The government has collaborated with the disability sector to make the NDIS more accessible for people from all cultural and language backgrounds.
The Cultural and Linguistic Diversity (CALD) Strategy 2024-2028 is designed to improve the NDIS experience for the estimated 60,000 participants from CALD backgrounds, including the Deaf community.
The National Disability Insurance Agency (NDIA) worked closely with the National Ethnic Disability Alliance (NEDA) and an Expert Advisory Group of 32 organisations, to develop the strategy.
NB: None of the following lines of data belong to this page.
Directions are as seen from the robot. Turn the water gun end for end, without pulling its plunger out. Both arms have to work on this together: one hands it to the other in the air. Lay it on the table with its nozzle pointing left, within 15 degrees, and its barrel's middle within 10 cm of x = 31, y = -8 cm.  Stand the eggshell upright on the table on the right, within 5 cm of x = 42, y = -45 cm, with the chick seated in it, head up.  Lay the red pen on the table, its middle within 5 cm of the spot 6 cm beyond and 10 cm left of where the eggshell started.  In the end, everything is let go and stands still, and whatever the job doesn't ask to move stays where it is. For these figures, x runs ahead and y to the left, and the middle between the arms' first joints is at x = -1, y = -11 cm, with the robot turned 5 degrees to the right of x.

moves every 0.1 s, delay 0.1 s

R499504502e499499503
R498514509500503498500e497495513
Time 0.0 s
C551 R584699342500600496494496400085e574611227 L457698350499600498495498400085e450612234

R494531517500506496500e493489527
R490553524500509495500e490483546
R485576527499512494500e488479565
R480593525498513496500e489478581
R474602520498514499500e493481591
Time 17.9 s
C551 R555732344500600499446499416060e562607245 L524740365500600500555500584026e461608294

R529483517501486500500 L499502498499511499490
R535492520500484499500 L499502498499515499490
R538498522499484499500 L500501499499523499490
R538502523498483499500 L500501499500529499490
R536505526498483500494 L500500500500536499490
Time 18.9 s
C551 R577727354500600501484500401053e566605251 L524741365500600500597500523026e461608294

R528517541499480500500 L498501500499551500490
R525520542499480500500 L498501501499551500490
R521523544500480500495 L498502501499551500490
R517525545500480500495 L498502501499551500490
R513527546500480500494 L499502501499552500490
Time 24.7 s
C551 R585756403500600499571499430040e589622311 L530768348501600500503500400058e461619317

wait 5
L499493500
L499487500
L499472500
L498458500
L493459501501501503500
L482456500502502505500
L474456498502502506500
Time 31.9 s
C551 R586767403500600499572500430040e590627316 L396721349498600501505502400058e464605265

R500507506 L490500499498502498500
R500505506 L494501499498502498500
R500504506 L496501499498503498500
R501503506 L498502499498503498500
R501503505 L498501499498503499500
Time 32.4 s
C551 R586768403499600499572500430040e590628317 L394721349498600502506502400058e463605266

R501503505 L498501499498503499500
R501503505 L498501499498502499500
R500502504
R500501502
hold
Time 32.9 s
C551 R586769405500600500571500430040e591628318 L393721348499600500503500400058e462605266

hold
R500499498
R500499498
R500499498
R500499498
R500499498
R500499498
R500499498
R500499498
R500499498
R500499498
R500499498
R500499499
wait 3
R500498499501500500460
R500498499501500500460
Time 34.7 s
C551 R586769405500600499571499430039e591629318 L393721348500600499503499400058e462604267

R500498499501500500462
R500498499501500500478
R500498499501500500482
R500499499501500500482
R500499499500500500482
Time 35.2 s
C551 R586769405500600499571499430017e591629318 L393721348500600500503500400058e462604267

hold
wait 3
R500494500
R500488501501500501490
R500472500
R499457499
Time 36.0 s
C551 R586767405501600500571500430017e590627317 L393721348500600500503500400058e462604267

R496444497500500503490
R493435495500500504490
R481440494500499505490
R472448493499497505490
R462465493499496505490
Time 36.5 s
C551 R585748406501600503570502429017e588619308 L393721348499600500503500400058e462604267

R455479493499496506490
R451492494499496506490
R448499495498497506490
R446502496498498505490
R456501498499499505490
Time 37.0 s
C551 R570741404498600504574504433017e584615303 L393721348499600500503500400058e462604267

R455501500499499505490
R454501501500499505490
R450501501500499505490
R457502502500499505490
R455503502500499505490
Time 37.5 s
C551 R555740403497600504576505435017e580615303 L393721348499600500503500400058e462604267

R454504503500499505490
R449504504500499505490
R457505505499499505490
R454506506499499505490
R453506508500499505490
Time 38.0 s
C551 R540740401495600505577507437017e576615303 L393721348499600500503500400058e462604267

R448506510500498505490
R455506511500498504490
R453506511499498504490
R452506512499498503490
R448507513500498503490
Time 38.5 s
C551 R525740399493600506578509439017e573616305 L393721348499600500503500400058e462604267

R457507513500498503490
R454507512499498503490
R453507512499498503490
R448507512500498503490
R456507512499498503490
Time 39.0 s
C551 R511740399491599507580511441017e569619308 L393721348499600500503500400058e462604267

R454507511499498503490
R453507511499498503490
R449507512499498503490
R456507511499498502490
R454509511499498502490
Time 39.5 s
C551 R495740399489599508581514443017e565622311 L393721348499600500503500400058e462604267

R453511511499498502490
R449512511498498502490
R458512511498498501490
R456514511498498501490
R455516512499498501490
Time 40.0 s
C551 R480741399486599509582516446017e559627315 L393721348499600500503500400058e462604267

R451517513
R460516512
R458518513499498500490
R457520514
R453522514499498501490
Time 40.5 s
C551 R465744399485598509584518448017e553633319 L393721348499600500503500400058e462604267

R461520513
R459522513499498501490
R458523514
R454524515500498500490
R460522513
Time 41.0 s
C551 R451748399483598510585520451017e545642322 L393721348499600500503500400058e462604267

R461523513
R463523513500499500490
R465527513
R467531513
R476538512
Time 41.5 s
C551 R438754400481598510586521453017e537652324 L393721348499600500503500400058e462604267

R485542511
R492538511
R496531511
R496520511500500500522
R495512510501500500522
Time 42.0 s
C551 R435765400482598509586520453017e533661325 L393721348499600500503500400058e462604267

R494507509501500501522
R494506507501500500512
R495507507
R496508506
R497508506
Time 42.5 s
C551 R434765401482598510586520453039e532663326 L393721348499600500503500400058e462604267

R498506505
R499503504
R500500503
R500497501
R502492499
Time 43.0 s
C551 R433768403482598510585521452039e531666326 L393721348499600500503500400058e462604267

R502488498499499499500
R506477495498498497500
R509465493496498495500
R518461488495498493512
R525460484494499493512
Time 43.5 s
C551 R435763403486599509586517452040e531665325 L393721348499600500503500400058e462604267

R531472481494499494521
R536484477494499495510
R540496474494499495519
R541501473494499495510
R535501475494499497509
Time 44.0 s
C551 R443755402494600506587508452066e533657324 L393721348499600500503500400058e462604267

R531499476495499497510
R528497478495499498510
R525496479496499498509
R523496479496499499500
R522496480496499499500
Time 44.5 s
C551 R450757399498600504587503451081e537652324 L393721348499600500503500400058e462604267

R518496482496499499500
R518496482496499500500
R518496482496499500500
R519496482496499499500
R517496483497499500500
Over 800 voices from the CALD community shaped the strategy, providing the NDIA with feedback, lived experience, ideas, and stories.
The strategy proposes to implement 28 actions over four years with specific actions including:
- Providing better guidance to planners to improve their understanding of the supports and needs of CALD participants, and to make sure planning processes are culturally appropriate
- Review and update processes for NDIS meetings with interpreters (including Auslan) to improve communication approaches such as options for longer meetings, preferred or required interpreters and in-person interpreting services
- Working with the NDIS Quality and Safeguards Commission to enable more culturally appropriate services
- Identifying, developing and supporting activities from community organisations that promote awareness of the NDIS (including eligibility) and reduce stigma around disability in CALD communities
- Researching, identifying and publishing new data on participants from CALD backgrounds to enable better evidence-based decision making by NDIS staff, partners and the sector.
The strategy incorporates findings from the Royal Commission into Violence, Abuse, Neglect and Exploitation of People with Disability and feedback from the NDIS Review. The NDIA has also developed an Action Plan to measure the strategy’s progress and feedback from CALD communities.
There are 85 translations of the Strategy and its Action Plan, including Auslan and Easy Read versions.